By John Kemp
LONDON, Feb 22 (Reuters) - U.S. gas prices have slumped
close to their lowest level on record, after adjusting for
inflation, as traders respond to signs of a persistent
production surplus in the domestic market.
The front-month futures for gas delivered at Henry Hub in
Louisiana have fallen to just $2 per million British thermal
units down from more than $9 at the end of August 2022.
In real terms, prices are the lowest on record, except for
the period between February and June 2020, when the first wave
of the pandemic hit a market already carrying very high
inventories.
The front-month contract is now entering the final trading
days before expiry so is no longer representative, but the more
liquid second-month contract has slumped to just $2.20.
Prices have remained under pressure despite forecasts of
another wave of cold weather across the western United States in
the next few days and the imminent restart of exports from
Freeport LNG.
Chartbook: U.S. gas prices and inventories
The U.S. gas market appears to have been running a
persistent surplus since early September 2022, which has sent
futures prices tumbling.
Working inventories in underground storage were +77 billion
cubic feet (+4% or +0.22 standard deviations) above the prior
ten-year seasonal average on February 10.
The storage surplus marked a significant turn around from a
deficit of -427 billion cubic feet (-13% or -1.52 standard
deviations) on September 9.
The shift to a surplus was only briefly interrupted by
periods of exceptionally cold weather in late December 2022 and
again at the end of January and in early February 2023.
Inventories depleted by -505 billion cubic feet between
September 9 and February 10, the smallest seasonal drawdown for
eleven years since the winter of 2011/12.
Depletion so far this heating season has been around half
the seasonal average for the last ten years of around -1,000
billion cubic feet.
Prices are sending an increasingly urgent signal to increase
consumption by power producers by running gas-fired generating
units for more hours at the expense of coal and likely hydro.
Gas has become cheaper to burn than coal - and the advantage
is even more pronounced because gas-fired units can start up and
ramp down much faster, economising on fuel use.
Coal-fired generators become increasingly uncompetitive when
gas is priced under $3.00 per million British thermal units and
especially under $2.50.
Gas prices are now sending the strongest possible signal for
fuel-switching to blunt the accumulation of excess stocks.

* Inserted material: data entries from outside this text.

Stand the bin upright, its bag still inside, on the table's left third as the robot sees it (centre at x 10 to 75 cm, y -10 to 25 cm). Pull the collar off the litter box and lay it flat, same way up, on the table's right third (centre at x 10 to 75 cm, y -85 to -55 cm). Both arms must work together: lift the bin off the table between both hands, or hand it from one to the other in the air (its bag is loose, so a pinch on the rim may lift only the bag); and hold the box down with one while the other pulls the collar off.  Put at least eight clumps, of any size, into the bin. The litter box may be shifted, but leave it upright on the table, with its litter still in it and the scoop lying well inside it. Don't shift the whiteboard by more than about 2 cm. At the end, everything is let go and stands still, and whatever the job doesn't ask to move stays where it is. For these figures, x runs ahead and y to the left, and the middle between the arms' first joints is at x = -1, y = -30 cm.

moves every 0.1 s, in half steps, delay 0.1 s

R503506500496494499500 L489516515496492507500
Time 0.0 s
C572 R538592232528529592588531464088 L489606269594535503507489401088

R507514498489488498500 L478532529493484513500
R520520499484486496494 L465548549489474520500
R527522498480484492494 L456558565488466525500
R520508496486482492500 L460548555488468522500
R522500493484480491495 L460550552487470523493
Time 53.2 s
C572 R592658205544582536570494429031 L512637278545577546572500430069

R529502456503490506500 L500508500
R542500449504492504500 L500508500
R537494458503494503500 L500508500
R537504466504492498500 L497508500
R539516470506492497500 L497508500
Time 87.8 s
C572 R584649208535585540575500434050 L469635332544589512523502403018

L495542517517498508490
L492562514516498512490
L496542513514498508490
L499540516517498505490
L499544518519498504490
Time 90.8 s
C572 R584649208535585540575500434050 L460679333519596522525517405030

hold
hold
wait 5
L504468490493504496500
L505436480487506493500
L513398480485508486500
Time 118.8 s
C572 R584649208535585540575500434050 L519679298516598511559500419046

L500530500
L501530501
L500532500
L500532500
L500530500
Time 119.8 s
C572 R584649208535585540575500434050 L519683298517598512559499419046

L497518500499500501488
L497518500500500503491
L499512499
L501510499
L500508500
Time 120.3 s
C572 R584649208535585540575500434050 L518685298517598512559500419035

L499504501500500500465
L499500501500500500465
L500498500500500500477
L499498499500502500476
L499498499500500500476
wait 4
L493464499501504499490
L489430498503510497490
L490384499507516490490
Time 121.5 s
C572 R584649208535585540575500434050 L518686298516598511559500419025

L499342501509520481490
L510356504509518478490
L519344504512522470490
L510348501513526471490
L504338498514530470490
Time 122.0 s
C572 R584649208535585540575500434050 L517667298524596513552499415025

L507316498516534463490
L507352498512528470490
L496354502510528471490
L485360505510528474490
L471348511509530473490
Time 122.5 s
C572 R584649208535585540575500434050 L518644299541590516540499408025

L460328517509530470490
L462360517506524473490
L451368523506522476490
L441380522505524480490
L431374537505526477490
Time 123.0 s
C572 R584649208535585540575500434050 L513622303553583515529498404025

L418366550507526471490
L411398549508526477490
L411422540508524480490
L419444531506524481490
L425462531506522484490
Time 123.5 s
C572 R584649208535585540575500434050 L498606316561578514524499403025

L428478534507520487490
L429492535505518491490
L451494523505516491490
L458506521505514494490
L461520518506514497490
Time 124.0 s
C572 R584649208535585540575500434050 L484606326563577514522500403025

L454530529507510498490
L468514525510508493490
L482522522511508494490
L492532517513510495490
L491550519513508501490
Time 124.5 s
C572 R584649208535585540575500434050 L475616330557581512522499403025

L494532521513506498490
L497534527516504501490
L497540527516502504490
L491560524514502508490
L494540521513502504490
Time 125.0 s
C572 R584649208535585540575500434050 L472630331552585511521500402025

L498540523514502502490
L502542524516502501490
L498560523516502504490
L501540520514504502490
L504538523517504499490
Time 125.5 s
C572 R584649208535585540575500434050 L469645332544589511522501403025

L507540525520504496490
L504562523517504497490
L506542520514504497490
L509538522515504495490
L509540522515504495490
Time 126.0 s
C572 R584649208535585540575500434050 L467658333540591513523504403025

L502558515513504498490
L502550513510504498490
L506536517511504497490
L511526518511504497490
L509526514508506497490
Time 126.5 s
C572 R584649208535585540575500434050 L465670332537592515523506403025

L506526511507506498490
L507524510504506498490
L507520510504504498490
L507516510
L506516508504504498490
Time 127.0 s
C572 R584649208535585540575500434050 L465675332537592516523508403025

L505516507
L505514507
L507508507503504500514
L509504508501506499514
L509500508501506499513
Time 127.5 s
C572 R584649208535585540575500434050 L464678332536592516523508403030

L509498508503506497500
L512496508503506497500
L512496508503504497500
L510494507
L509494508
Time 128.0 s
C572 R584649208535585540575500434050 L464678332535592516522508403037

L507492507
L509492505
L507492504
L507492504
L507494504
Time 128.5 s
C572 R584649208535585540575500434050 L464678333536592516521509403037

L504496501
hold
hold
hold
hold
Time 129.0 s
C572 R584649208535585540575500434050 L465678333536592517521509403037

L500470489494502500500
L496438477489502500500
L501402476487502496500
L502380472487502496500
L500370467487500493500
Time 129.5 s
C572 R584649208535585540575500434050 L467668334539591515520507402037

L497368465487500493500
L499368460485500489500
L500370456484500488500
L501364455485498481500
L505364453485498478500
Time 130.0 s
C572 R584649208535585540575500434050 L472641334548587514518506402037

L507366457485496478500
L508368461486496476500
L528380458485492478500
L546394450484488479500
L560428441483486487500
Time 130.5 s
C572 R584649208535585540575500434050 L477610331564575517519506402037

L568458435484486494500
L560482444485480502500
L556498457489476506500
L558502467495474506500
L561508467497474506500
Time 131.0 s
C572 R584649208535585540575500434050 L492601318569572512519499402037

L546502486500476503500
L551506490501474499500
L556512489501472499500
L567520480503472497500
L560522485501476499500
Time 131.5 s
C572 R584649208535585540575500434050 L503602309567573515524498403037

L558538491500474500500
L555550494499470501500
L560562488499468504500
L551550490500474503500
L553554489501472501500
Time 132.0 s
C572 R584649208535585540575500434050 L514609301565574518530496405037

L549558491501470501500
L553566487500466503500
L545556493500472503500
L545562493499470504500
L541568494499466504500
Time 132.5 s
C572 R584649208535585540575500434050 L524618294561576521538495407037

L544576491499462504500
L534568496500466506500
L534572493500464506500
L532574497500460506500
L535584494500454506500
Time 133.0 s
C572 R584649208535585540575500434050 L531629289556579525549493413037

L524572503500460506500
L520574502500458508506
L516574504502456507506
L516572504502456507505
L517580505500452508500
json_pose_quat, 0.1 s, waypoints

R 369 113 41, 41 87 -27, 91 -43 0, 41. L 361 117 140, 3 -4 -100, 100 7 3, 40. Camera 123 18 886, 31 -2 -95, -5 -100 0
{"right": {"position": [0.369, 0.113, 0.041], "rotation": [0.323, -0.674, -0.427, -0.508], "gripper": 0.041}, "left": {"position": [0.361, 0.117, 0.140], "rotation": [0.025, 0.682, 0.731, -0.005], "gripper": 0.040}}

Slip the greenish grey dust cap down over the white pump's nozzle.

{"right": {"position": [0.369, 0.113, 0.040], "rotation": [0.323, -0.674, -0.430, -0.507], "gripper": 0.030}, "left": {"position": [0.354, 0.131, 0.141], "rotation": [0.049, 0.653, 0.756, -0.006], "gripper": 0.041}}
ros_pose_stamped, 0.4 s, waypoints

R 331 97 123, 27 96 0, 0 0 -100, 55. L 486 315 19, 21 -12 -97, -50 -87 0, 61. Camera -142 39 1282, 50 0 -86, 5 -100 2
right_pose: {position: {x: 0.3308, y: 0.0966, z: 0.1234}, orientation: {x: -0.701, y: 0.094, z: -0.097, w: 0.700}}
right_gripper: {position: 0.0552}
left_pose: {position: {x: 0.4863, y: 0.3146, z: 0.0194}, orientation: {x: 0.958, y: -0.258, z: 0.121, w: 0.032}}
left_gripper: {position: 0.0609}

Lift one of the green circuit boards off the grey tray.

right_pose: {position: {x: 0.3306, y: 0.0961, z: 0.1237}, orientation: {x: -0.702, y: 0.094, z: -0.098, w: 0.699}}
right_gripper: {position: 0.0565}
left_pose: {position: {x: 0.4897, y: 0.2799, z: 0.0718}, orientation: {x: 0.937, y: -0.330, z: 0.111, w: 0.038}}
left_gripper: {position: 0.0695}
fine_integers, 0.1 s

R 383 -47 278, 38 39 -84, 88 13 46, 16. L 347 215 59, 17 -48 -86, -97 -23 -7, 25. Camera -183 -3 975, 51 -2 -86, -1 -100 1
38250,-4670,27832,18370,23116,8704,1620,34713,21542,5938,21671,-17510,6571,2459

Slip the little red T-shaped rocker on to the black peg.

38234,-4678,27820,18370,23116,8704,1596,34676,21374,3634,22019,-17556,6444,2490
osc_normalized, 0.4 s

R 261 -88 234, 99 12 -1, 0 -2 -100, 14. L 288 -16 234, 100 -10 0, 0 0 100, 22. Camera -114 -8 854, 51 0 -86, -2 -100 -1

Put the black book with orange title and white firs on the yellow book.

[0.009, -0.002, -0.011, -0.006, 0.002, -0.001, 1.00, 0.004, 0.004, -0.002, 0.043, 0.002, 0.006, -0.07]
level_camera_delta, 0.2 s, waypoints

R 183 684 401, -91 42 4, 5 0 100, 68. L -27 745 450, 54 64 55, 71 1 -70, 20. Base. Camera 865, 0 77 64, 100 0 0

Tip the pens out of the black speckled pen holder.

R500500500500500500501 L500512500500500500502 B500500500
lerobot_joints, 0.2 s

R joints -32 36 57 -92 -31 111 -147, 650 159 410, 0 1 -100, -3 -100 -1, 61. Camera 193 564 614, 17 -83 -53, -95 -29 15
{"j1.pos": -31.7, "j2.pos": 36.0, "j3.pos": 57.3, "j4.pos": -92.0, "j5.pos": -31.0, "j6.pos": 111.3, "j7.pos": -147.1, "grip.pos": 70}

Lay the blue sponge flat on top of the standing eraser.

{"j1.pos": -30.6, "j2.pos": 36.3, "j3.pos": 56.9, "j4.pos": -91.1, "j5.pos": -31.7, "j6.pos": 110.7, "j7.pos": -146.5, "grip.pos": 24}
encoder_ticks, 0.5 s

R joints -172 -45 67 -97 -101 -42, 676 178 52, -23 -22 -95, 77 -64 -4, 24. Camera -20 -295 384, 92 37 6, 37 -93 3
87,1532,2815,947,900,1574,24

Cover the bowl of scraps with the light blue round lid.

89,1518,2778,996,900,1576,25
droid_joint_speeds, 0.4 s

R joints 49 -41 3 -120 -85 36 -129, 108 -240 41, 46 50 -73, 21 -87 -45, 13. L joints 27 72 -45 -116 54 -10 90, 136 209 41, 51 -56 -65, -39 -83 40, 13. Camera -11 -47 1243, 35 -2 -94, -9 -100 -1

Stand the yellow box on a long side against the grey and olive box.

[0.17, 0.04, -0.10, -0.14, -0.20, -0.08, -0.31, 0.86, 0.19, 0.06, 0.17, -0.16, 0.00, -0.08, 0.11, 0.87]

On the production side, drilling for both gas and oil will
also have to pull back to reduce the output from gas fields and
associated gas from oil-rich formations.
The number of active rigs has shown no net growth since July
2022, according to weekly counts compiled by oilfield services
company Baker Hughes.
Drilling is responding to the slump in oil and especially
gas prices since the second and third quarters of 2022 but a
further slowdown will probably be needed to bring the gas market
back to balance.
Related columns:
- U.S. gas prices slump to maximise power burn (Reuters,
February 10, 2023)
- U.S. gas prices slump on production surplus (Reuters,
January 12, 2023)
John Kemp is a Reuters market analyst. The views expressed
are his own
(Editing by Elaine Hardcastle)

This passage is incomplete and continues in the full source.